If they immediately say yes to speaking respectfully, then everyone takes a second to breathe (note the importance of breathing) and then you try again.
If they immediately say no, or launch straight into how you “asked for it” or “shouldn’t have asked if you didn’t want the truth” or are trying to control “the way they express themselves” and force them to use communication that sounds like a “script” (can you tell that I’m relating this from, I dunno…personal experience?) then you say:
“Okay, I want to work this out, but it sounds like now is not the best time, so let me know when we can have a respectful conversation.”You tell them this while swallowing big gulps of air to keep calm and not sink to the level of disrespect (or, um, outright shaking).
Now, for some challenging possibilities:
Challenging Possibility #1: With some people in your life, especially people who have not done much work with effective communication, or people who are wounded around “being right,” you might be told to go fuck yourself.
Challenging Possibility #2: Someone who is annoyed at being called out on their own pattern or who is resisting acting with integrity might tell you that you are “too sensitive” or that “everything doesn’t need to be analyzed.”
I can say this with good authority, because not only have I been on the receiving end of these responses–I’ve also been the one who was furious that someone dared to insist on respectful communication.
Huge admission: I have told people I loved to go fuck themselves if they refused to allow me to express my anger by taking it out on them.
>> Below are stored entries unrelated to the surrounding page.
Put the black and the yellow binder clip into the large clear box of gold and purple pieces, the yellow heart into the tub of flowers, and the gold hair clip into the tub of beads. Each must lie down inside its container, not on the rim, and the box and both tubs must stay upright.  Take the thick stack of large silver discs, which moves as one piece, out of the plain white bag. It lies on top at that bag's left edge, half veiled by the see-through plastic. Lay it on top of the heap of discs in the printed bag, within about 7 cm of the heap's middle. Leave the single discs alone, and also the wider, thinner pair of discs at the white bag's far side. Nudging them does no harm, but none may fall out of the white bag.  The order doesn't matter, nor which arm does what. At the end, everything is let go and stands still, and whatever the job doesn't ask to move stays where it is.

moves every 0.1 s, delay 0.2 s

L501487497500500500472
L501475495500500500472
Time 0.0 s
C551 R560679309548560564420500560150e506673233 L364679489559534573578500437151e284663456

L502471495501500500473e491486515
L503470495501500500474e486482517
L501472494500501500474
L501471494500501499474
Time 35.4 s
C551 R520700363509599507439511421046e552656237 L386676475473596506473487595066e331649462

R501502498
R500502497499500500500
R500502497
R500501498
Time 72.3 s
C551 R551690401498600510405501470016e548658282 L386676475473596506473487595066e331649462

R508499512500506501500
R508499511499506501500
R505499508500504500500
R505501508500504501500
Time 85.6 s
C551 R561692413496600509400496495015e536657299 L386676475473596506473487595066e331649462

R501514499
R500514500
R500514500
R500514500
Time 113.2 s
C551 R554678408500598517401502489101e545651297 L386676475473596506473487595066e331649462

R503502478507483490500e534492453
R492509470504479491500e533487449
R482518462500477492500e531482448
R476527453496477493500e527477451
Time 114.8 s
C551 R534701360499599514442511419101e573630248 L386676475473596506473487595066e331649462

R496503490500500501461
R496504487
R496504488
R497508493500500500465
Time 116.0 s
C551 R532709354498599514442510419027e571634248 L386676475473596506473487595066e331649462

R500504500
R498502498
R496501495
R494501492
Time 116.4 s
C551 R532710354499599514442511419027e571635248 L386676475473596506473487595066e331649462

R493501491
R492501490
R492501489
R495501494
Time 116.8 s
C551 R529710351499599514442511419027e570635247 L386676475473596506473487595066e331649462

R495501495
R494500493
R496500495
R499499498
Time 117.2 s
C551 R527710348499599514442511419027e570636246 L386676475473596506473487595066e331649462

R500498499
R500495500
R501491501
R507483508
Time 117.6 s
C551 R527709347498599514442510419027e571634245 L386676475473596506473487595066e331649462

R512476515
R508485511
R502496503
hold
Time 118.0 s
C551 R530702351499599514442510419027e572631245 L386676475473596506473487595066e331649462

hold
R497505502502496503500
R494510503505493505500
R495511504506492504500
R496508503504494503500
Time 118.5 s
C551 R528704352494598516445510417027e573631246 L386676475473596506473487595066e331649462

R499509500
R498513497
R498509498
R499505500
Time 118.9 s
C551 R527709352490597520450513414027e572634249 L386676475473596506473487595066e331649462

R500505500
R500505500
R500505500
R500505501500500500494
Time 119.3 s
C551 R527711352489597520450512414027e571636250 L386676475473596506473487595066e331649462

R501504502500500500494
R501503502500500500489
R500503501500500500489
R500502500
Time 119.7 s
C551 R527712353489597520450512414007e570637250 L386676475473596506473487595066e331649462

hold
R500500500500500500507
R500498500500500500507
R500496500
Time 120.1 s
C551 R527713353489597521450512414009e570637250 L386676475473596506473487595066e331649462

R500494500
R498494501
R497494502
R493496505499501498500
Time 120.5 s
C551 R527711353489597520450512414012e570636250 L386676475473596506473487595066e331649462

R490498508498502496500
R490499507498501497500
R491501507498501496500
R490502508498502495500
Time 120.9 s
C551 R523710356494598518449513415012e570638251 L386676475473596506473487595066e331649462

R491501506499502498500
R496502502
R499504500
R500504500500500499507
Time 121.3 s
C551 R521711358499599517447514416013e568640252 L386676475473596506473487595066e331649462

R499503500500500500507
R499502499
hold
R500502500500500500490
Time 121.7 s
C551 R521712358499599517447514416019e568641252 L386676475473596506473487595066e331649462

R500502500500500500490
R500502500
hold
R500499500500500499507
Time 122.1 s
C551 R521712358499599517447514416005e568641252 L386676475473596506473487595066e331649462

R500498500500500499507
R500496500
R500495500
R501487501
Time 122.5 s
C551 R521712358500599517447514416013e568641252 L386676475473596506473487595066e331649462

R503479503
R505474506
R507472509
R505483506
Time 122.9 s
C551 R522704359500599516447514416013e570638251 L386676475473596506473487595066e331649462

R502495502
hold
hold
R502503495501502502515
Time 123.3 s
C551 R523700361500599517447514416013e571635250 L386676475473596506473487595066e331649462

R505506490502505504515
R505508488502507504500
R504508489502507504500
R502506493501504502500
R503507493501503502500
I can only stand before you today and admit that so nakedly because I’ve forgiven myself for it.
I’ve been on both sides of the equation. Disrespectful communication just does not work.
It’s worth saying that perhaps neither of those possibilities will come up for you (fear that they will is another Story!). Your experience might be one of utter power–especially if you’re rooted in your commitment to only engage in respectful communication.
Nonetheless, it’s important to commit to this: If the disrespect keeps coming back into the conversation, you walk. Respect is non-negotiable. You stamp “TBD” on that conversation until it’s respectful.
And, of course–you let it go.
You say your piece. You do what you can. You communicate respectfully.
Then you let it go. If the conversation is unfinished, let it go–it’ll get finished when the time is right. If they said mean things–let it go. People’s interpretations of our behavior are really reflections of their own. If all went well–let it go. Stop apologizing. I once cleaned up an issue with someone where it was clear-cut that I was in the wrong. I apologized three different times, hoping that she’d forgive me and stop holding me at a distance. Nope, she never has.
Let it go.
It all happened how it happened. They said what they said. You apologized and did the best you could.